Остановился у двери собственной квартиры. Терялся, сейчас открою, увижу её и что скажу? Но тянуть не было смысла, так можно стоять у порога до самой вечности. Неповреждённой рукой полез в карман за ключами…
Врачи примчались, словно за ними гнались все неспасённые души. В федерально-бесплатную звонить не стал, едва увидевшая мою руку Оксана пришла в неизбывный девичий ужас, настояла на платной. Совала вынутые из кармана мятые купюры оставшейся сдачи.
Не стал ей говорить, что на эти гроши мне разве что скажут «здравствуйте», но не от души и без улыбки.
Оператор как будто издевалась, трижды переспрашивала фамилию, коверкала: – Зоголов? Сокалой? Зоколо?
Оксана едва ли не вырвала смартфон из моих рук. Едва взялась за дело, как её тут же поняли и обещали прислать бригаду.
Чем бы сегодня не были заняты в полиции, оно оказалось куда важнее трёх измордованных негодяев.
Приехавший хирург шустро оценил случившееся. Обезболивающий спрей обратил руку в деревянную чурку, можно было иголки втыкать, не почувствую. Тучка, недавно подобранный котёнок, отнеслась к чужому со страхом и подозрением, скрылась в Оксанкиной комнате и не казала носа.

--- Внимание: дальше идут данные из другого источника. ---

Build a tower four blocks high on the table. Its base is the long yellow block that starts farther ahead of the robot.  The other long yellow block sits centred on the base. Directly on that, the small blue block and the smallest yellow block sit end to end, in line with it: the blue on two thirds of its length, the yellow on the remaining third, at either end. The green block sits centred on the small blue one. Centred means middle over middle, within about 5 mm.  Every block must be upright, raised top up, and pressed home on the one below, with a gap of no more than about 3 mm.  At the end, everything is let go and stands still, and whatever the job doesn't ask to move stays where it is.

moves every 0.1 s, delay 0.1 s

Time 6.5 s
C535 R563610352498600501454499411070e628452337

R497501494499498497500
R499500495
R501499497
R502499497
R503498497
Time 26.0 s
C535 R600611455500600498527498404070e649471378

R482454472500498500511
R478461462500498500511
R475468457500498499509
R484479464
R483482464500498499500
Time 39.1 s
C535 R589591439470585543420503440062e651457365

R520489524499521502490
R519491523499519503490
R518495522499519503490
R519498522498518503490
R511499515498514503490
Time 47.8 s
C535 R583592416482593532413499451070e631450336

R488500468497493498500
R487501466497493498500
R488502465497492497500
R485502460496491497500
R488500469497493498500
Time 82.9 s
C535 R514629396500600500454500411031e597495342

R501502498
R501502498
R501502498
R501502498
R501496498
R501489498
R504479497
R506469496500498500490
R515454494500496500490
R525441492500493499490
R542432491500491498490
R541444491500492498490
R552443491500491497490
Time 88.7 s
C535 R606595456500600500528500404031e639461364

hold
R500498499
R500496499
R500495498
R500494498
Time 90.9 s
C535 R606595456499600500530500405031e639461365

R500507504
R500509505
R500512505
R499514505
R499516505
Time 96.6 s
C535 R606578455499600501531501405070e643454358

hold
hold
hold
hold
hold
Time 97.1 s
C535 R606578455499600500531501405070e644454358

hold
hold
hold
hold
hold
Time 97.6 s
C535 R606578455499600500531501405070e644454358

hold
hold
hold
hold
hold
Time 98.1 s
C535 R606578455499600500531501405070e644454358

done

В прошлый раз меня латали в госпитале. Шивший был уставший, старый, мечтавший упиться вусмерть дед. Он молчал, но я читал по шевелящимся губам, что обязательно на боковую, как только залатает меня. Но словно ему назло из голодного чрева войны притаскивали ещё раненых.
Дух гуманизма смердел потом, мочой, давно немытым телом, спёкшейся кровью. Явившийся к нас сейчас эскулап предпочитал данной какофонии запахов крепкий аромат «Нурсултана», а ведь тридцать лет назад никто и подумать не мог, что Казахстан станет Меккой для парфюмеров…
Оксана смотрела на собственный рюкзак, ошалело наблюдала за работой доктора. Он приложил к руке гелеобразующий аппарат, изнутри меня пронзило будоражащим холодком. Растёкшийся по руке гель собрался вокруг раны, стянув её края. До чего же техника дошла! Нам бы такое да в полевые условия…
С карты снялась нехилая сумма.
– Зачем? – спросила девчонка, едва проводила врача. Глянул на неё, ей что же, жалко тех поганцев? Увидел её застывший на мне взгляд. Нет, ей не жалко их, жалко меня.
Тучка всем видом давала понять, что ей тоже. Ластилась, тёрлась об ногу, норовила запрыгнуть на колени. В конце концов Оксана взяла её к себе, котёнок не стала противиться нежности её ладоней и задремала.
– Они к тебе больше не полезут. Ни к кому больше не полезут.
– Ты их убил, пап? – она испугалась, я покачал головой.